What is the rationale behind having a high protein, low carb breakfast as shown in the video?
-The rationale is to partition carbs more around the workout and later in the day when appetite picks up, while still enjoying a high protein meal that is relatively low in carbs.
Why is the pre-workout meal considered the most important meal of the day according to the video?
-The pre-workout meal is considered the most important because it fuels training, which drives body recomposition progress forward.
What are the recommendations for carb intake before a workout?
-It is recommended to have at least one gram of carbs per kilogram of body weight, prioritizing carb sources that utilize multiple transporters for absorption.
How does the video creator approach his post-workout meal in terms of timing and content?
-The creator suggests getting protein in as quickly as conveniently possible after a workout, without rushing, and spacing pre and post-workout meals by no more than four to five hours.
Why does the video creator include a multivitamin in his morning routine?
-The creator includes a multivitamin as a form of nutritional insurance, especially for athletes who are prone to nutrient deficiencies.

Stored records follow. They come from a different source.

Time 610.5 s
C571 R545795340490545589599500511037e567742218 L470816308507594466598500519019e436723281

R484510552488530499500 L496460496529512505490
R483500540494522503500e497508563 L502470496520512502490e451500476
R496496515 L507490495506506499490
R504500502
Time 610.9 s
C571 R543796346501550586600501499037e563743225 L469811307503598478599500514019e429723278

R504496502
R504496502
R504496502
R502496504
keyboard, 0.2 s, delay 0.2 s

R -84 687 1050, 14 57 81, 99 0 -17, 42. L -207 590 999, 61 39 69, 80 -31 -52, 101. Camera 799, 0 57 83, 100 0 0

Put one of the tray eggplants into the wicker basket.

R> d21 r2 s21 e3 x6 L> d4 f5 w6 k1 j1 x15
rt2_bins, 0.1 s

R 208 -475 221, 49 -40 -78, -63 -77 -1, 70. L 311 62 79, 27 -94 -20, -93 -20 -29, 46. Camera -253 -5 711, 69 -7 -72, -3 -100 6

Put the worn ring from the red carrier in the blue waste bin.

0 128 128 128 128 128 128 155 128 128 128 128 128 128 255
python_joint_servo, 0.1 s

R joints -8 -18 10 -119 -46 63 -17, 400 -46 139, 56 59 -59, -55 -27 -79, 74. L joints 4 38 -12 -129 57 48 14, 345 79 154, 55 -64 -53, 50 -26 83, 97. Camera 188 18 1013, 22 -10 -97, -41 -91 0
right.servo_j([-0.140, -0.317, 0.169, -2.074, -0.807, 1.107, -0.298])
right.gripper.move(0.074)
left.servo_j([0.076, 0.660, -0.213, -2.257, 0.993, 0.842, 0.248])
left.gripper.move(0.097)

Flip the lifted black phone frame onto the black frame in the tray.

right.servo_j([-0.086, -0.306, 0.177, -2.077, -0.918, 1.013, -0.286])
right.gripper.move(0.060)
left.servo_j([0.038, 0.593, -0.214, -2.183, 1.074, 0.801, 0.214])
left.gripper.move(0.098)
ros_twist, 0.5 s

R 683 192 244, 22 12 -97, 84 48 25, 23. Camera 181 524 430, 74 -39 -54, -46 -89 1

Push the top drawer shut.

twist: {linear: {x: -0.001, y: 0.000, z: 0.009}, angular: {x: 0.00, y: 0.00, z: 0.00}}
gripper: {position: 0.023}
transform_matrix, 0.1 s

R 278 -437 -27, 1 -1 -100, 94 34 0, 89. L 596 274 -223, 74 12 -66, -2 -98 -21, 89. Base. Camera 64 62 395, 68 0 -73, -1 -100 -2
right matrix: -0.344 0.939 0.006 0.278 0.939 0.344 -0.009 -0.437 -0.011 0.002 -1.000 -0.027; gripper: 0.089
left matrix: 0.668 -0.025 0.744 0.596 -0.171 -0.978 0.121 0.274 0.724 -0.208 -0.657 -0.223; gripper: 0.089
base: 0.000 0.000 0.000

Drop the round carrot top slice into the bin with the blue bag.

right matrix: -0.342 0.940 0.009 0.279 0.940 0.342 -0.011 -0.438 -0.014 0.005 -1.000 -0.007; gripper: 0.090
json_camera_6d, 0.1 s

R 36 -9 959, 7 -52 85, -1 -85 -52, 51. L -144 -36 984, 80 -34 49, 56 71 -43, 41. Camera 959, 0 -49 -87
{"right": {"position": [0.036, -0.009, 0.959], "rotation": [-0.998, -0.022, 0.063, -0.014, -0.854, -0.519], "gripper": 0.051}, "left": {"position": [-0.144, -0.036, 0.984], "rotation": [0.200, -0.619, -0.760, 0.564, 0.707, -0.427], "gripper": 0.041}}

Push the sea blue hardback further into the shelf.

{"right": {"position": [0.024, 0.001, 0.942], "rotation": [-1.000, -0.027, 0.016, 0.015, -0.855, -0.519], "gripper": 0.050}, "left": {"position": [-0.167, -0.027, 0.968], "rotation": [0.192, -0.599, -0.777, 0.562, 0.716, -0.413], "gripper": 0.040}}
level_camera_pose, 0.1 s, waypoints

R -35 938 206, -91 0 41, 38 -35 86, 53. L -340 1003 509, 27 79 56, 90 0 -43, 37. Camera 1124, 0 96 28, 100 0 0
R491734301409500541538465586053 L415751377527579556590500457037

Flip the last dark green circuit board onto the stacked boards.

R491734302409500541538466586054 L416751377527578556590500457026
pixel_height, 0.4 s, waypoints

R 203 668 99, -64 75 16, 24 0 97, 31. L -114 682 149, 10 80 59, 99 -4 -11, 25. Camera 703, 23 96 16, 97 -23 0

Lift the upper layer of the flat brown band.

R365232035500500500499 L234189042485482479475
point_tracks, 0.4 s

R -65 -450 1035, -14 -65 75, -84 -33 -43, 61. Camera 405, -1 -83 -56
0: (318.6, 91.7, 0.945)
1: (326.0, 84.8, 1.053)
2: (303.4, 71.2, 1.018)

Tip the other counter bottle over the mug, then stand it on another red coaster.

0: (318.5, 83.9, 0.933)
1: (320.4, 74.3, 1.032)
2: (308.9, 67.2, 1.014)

What is the significance of the fiber-rich meal consumed later in the day as shown in the video?
-The fiber-rich meal helps with satiety and slows the rate of digestion, which is beneficial for the longer overnight fast that the creator typically endures.
What is the reasoning behind consuming a high protein meal before bed as discussed in the video?
-Consuming a high protein meal before bed is seen as an opportunity to prevent catabolism during the longest fasting period of the day while sleeping.